けれども、実際、本編中でしっかりマケドニアの王について聞いているシーンがある。
(3巻pp.193-194,196)
ここでマケドニアとかの国際情勢についての情報を仕入れてるんですね。
まぁ、今回こんな小さな話ばかりだと思うから、あんまり面白くはないと思う。
そもそもヒストリエは分かりやすいから仕方ないね。
ちなみになんだけれど、直上の引用の方言については、このシーンでの効果も担っている。
(4巻p.73)
方言の話がここで突然出てくるのではなくて、クッションとして少し前に出てきているから読者にはこの描写がすんなりと入ってくる。

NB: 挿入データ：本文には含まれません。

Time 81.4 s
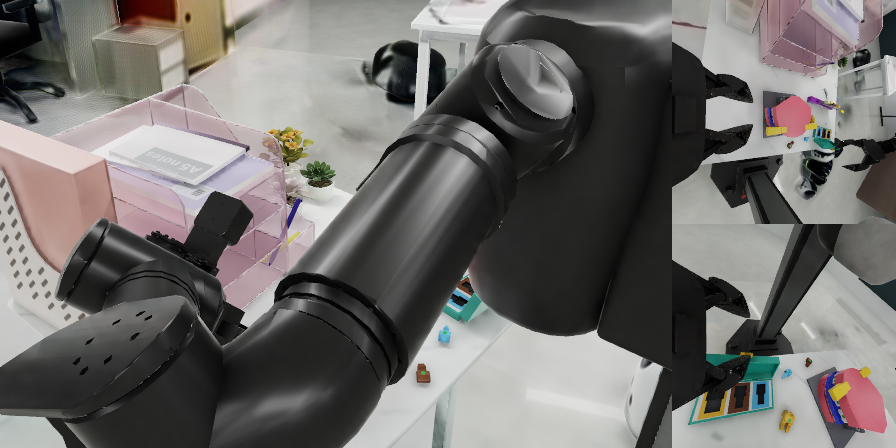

岩明先生がひたすらに物語を丁寧に組み立てていて、その組み立ての解説が今回の主眼になると思う。
次はこのシーンについて。
(5巻p.104)
この「地球」だと…!!って何ぞやという話。
まぁ、このことは別に複数回読んだヒストリエの読者なら普通に知っていると思うけれど、一応です。
この直後にアリストテレスが出てくる。
(同p.106)
まぁ、地球という名称をこの星に与えたのはエウメネスだから、そのことをフィリッポスがアリストテレス経由で聞いていたということ。
(1巻p.40)
アリストテレスはカルディアを包囲中のフィリッポスと合流して、恐らくは海峡を渡ってきた時の話をフィリッポスにしていた。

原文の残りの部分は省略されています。